Breaking down ROE — the mother of all ratios

Return on Equity (ROE) weighs Seneca Foods’s profit against the level of its shareholders’ equity. An ROE of 0.95% implies $0.01 returned on every $1 invested, so the higher the return, the better. Investors that are diversifying their portfolio based on industry may want to maximise their return in the Packaged Foods and Meats sector by choosing the highest returning stock. But this can be misleading as each company has different costs of equity and also varying debt levels, which could artificially push up ROE whilst accumulating high interest expense.

Return on Equity = Net Profit ÷ Shareholders Equity

ROE is assessed against cost of equity, which is measured using the Capital Asset Pricing Model (CAPM) – but let’s not dive into the details of that today. For now, let’s just look at the cost of equity number for Seneca Foods, which is 12.31%. Since Seneca Foods’s return does not cover its cost, with a difference of -11.37%, this means its current use of equity is not efficient and not sustainable. Very simply, Seneca Foods pays more for its capital than what it generates in return. ROE can be split up into three useful ratios: net profit margin, asset turnover, and financial leverage. This is called the Dupont Formula:

Dupont Formula

ROE = profit margin × asset turnover × financial leverage

ROE = (annual net profit ÷ sales) × (sales ÷ assets) × (assets ÷ shareholders’ equity)

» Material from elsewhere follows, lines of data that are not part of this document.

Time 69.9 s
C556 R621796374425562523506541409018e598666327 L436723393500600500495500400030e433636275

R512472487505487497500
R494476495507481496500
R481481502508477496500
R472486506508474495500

ROE = annual net profit ÷ shareholders’ equity

NasdaqGS:SENE.A Last Perf Mar 31st 18
NasdaqGS:SENE.A Last Perf Mar 31st 18

Basically, profit margin measures how much of revenue trickles down into earnings which illustrates how efficient the business is with its cost management. The other component, asset turnover, illustrates how much revenue Seneca Foods can make from its asset base. And finally, financial leverage is simply how much of assets are funded by equity, which exhibits how sustainable the company’s capital structure is. ROE can be inflated by disproportionately high levels of debt. This is also unsustainable due to the high interest cost that the company will also incur. Thus, we should look at Seneca Foods’s debt-to-equity ratio to examine sustainability of its returns. The ratio currently stands at a balanced 105.07%, meaning Seneca Foods has not taken on excessively disproportionate debt to drive its returns. The company is able to produce profit growth without a substantial debt burden.

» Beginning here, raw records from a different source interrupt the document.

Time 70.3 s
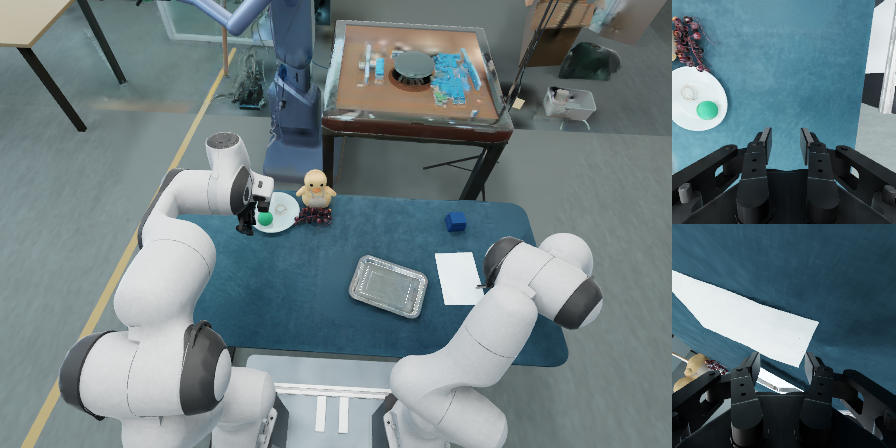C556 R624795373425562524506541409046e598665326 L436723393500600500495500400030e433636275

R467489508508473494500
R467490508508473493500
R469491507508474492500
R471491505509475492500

NasdaqGS:SENE.A Historical Debt Mar 31st 18
NasdaqGS:SENE.A Historical Debt Mar 31st 18

Next Steps:

ROE is one of many ratios which meaningfully dissects financial statements, which illustrates the quality of a company. Seneca Foods’s below-industry ROE is disappointing, furthermore, its returns were not even high enough to cover its own cost of equity. However, ROE is not likely to be inflated by excessive debt funding, giving shareholders more conviction in the sustainability of returns, which has headroom to increase further. Although ROE can be a useful metric, it is only a small part of diligent research.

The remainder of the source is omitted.